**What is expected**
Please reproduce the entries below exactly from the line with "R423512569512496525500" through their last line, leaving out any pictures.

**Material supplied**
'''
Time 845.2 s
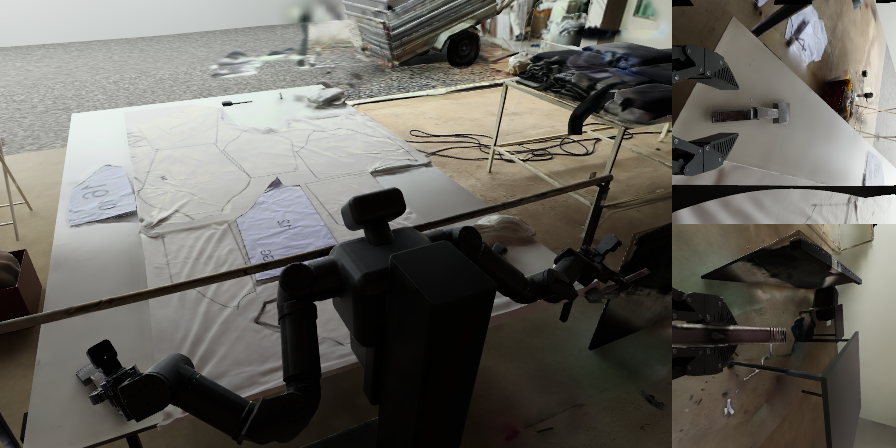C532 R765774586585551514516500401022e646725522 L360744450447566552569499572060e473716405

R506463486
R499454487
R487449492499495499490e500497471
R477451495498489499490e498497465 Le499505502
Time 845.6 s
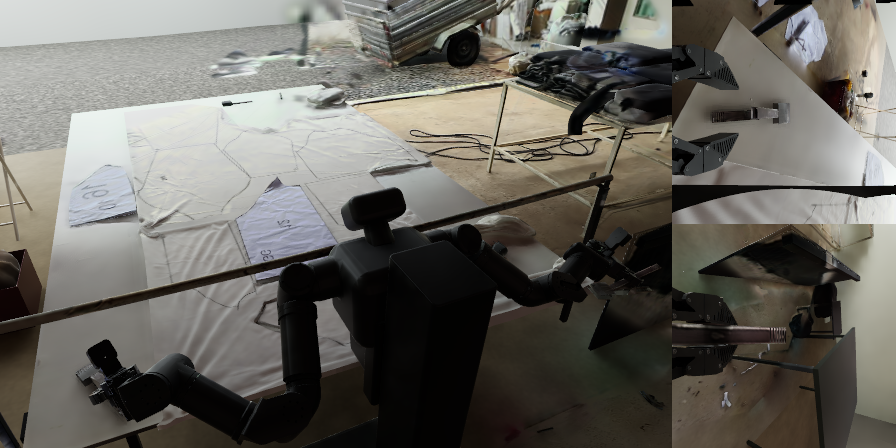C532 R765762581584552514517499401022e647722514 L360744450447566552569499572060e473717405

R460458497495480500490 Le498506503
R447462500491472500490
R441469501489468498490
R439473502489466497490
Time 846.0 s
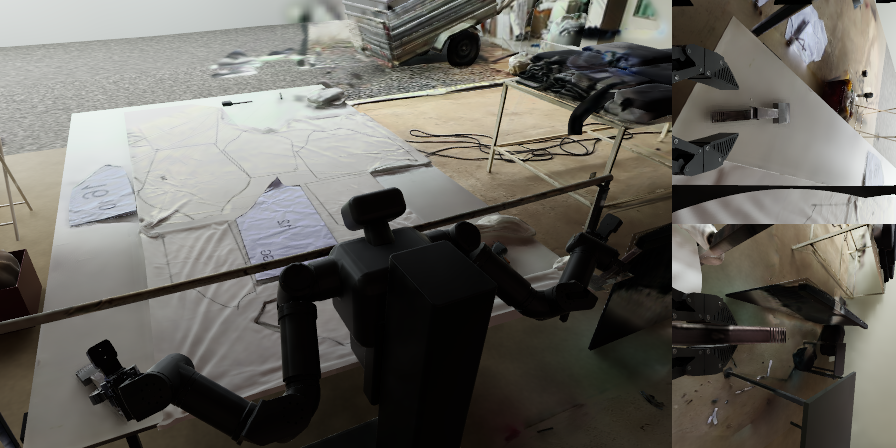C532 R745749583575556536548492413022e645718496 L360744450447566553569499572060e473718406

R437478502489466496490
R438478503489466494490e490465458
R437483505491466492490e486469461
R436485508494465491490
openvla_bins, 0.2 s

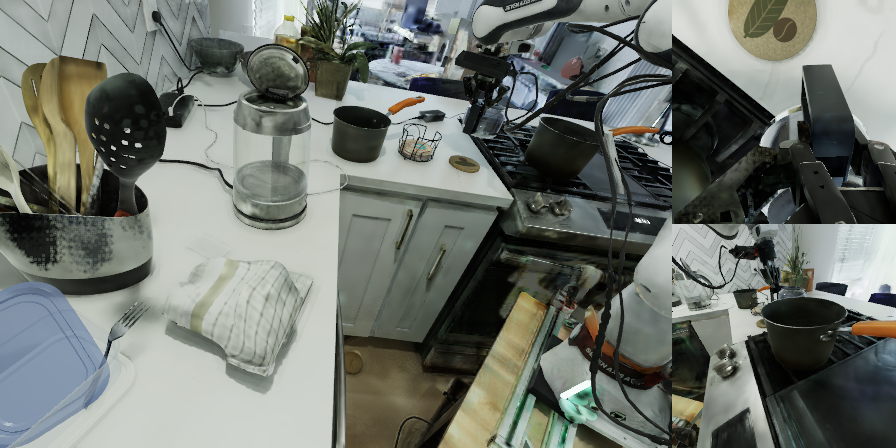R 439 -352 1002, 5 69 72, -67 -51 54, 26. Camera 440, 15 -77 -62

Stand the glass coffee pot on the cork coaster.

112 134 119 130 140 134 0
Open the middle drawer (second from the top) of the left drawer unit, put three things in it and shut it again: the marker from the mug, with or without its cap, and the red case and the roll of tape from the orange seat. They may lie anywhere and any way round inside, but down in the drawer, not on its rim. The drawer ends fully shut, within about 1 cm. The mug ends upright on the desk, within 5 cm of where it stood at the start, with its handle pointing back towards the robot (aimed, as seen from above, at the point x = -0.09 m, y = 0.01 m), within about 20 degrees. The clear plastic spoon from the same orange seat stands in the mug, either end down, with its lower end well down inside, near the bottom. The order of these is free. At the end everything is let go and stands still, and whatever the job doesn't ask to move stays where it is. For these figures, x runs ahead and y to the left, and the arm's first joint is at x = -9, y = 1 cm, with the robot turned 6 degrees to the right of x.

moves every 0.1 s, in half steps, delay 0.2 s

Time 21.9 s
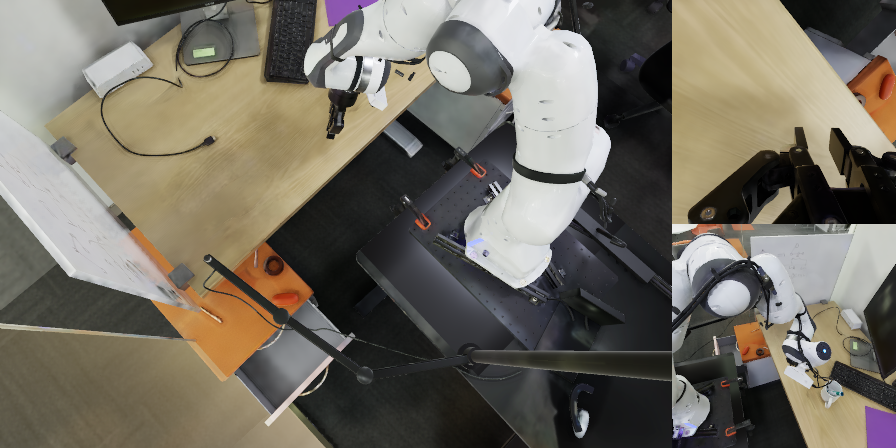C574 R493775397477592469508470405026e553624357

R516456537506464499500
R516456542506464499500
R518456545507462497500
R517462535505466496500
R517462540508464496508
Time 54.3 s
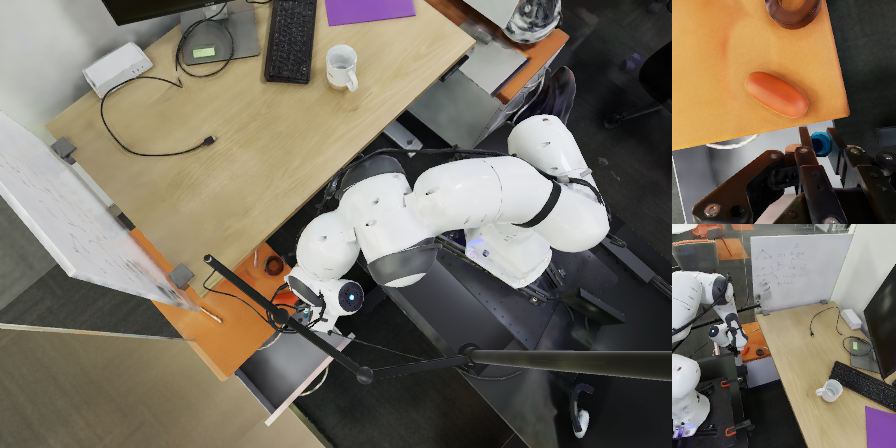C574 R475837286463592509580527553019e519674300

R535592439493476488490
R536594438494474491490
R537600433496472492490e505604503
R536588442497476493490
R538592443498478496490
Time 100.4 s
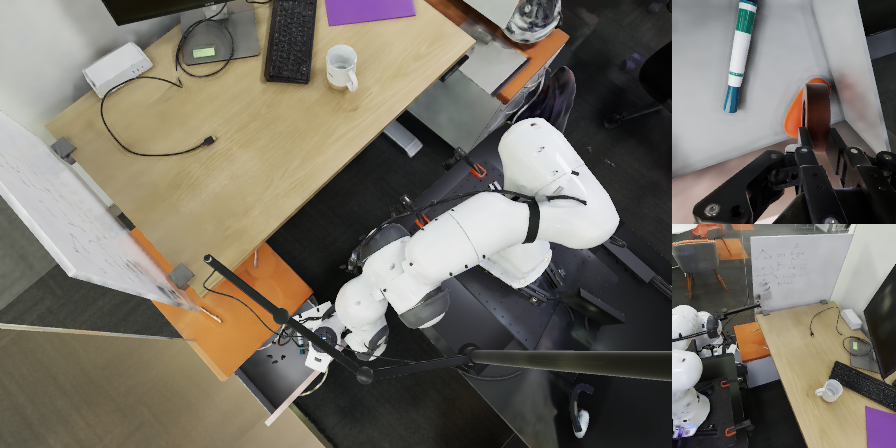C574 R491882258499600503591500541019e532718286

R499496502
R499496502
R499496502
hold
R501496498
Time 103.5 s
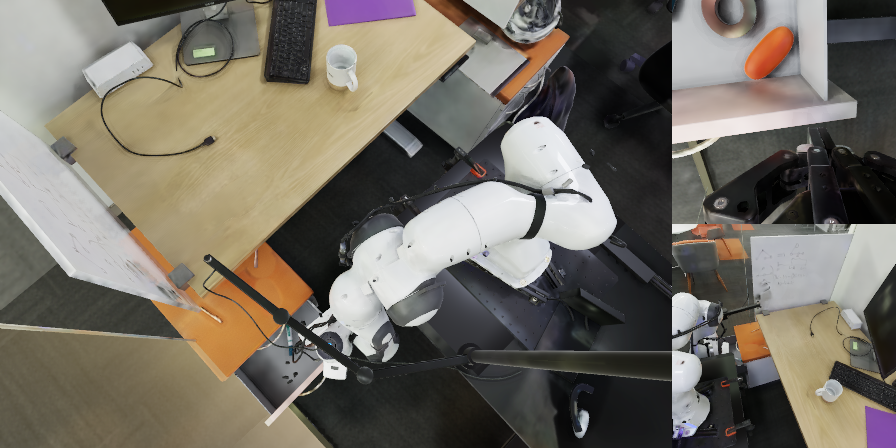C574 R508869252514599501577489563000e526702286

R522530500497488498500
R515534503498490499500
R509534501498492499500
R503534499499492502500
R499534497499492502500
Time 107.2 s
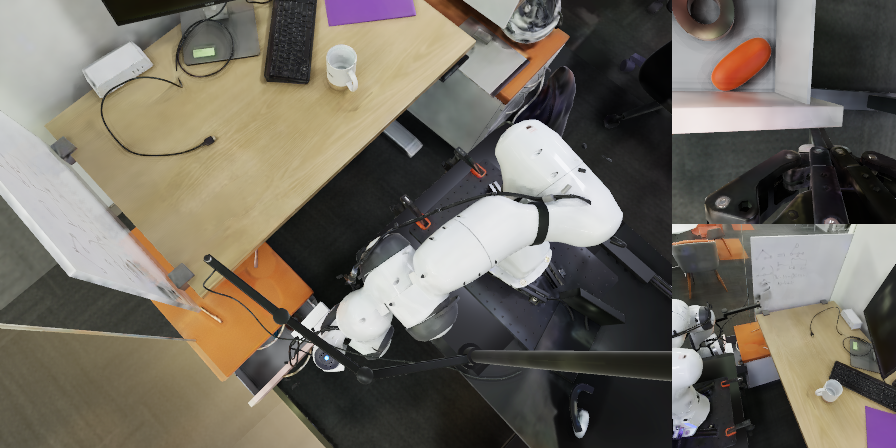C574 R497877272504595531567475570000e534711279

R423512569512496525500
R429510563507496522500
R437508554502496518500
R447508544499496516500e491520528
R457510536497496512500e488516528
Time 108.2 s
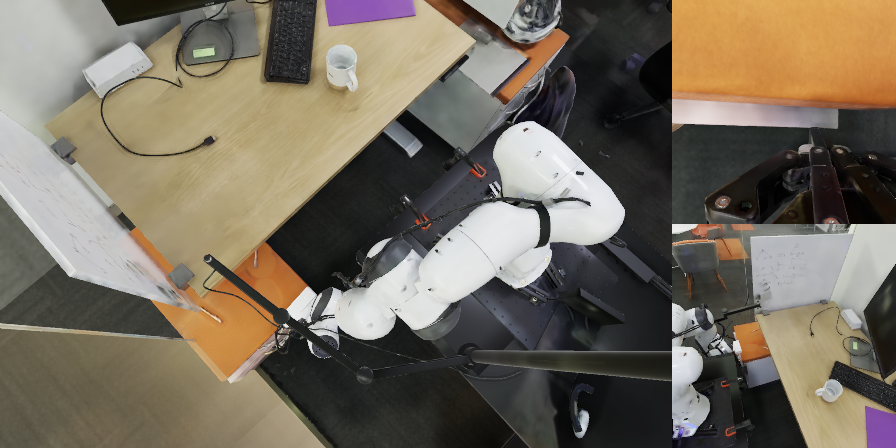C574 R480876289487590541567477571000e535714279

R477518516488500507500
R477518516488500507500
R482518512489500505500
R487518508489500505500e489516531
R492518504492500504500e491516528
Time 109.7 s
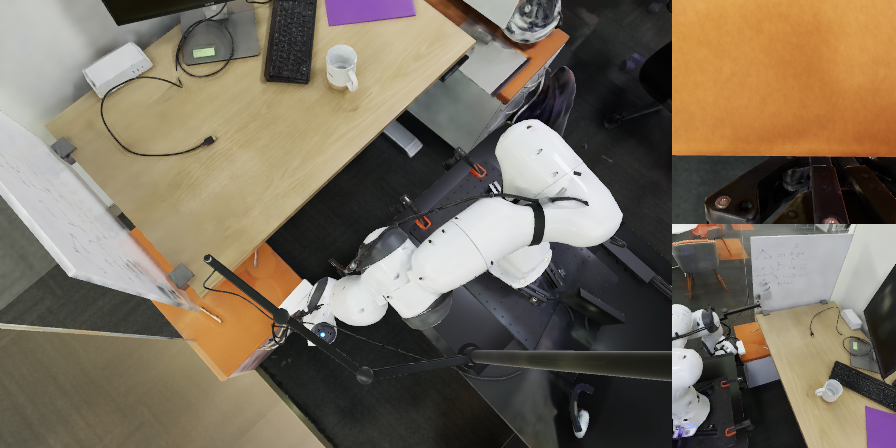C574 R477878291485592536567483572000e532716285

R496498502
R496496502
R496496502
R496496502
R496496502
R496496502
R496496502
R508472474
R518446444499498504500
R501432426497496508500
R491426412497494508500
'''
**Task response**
R423512569512496525500
R429510563507496522500
R437508554502496518500
R447508544499496516500e491520528
R457510536497496512500e488516528
Time 108.2 s
C574 R480876289487590541567477571000e535714279

R477518516488500507500
R477518516488500507500
R482518512489500505500
R487518508489500505500e489516531
R492518504492500504500e491516528
Time 109.7 s
C574 R477878291485592536567483572000e532716285

R496498502
R496496502
R496496502
R496496502
R496496502
R496496502
R496496502
R508472474
R518446444499498504500
R501432426497496508500
R491426412497494508500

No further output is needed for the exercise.